Here is a concise summary of the provided transcript:
**Title:** Plank with Twist Workout Challenge
**Summary:**
* Introduction: Welcome to a new workout routine, focusing on a single exercise: Plank with Twist.
* **Challenge:**
+ 120 Plank with Twist reps, 12 series, 10 reps each, with 10-second rests.
+ Perform 5 times a week for 15 days.
* **Additional Tips:**
+ Maintain proper plank form (neutral hips, aligned spine, and engaged abs).
+ Optional: Take apple cider vinegar with water before/after meals to enhance metabolism.
* **Workout:** Guided completion of the 12 series with encouragement and motivational remarks.
* **Cool Down:** Stretching exercises to relax worked muscles and reduce next-day pain.
* **Conclusion:**
+ Congratulations on completing the workout.
+ Encouragement to fight for personal dreams and goals.
+ Call to subscribe to the channel for more content.
Here are the extracted key facts in short sentences, numbered for reference:
1. The workout routine consists of a single exercise: Plank with Twist.
2. The goal is to do 120 Planks with Twists for 15 days.
3. The routine is divided into 12 series, 10 repetitions, with 10 seconds of rest in between.
4. The total workout time is approximately 8 minutes.
5. The routine should be done 5 times a week.
6. A correct plank position requires hips in a neutral position, spine aligned with legs, and a small curvature at the head.
7. The instructor recommends taking 2 tablespoons of organic apple cider vinegar with the mother in half a glass of water, 15 minutes before or after breakfast or eating, for 15 days to enhance metabolism.
8. The waist area's appearance is largely dependent on the abdominal area surrounding it.
9. Knowing one's body type is crucial for this challenge.

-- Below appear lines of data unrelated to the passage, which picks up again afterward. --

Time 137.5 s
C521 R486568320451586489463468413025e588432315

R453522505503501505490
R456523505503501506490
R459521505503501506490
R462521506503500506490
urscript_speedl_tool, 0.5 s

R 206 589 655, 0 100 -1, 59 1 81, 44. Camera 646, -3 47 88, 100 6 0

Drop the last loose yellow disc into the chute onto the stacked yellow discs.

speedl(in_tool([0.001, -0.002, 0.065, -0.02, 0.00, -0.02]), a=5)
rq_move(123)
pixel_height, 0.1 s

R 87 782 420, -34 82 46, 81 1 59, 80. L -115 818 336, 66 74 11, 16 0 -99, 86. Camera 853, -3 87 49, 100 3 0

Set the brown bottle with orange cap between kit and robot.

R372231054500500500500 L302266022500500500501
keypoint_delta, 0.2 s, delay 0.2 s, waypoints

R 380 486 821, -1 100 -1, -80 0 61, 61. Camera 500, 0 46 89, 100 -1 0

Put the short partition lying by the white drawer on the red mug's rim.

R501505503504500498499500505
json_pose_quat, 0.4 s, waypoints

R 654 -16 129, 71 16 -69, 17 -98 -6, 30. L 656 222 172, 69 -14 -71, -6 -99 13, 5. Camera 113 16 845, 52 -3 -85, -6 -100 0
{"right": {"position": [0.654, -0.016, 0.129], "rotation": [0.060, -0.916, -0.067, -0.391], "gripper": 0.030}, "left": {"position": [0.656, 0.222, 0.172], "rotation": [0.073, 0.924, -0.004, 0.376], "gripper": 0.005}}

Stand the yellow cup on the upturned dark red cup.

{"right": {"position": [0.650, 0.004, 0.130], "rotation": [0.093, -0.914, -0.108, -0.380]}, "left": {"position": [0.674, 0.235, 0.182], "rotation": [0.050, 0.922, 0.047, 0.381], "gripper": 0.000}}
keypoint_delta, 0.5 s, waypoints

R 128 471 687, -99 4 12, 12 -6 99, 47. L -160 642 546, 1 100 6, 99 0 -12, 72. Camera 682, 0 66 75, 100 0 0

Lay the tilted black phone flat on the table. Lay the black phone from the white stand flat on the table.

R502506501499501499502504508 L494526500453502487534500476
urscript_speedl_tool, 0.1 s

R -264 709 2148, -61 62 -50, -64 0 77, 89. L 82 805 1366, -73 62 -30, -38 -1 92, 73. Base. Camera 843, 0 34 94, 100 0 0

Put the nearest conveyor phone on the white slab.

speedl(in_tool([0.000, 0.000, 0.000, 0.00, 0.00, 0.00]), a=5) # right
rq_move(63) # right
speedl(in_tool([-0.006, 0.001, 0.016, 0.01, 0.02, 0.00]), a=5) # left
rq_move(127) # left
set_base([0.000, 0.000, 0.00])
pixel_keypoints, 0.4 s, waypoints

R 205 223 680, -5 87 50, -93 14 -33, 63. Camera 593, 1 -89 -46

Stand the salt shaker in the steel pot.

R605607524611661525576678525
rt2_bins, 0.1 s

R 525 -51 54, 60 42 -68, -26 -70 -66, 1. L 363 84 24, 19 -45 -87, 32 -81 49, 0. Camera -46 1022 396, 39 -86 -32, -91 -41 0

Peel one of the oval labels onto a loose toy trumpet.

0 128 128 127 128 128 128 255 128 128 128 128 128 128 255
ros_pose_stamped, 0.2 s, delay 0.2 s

10. Stretching exercises are provided after the plank routine to help avoid muscle pain.
11. The stretching exercises include:
* Kneeling with hands back (hold for 10 seconds)
* Raising hips while kneeling (hold for 10 seconds)
* Crossing legs, stretching spine (hold for a moment)
12. The workout and stretching routine should be repeated for 15 days to see impressive changes.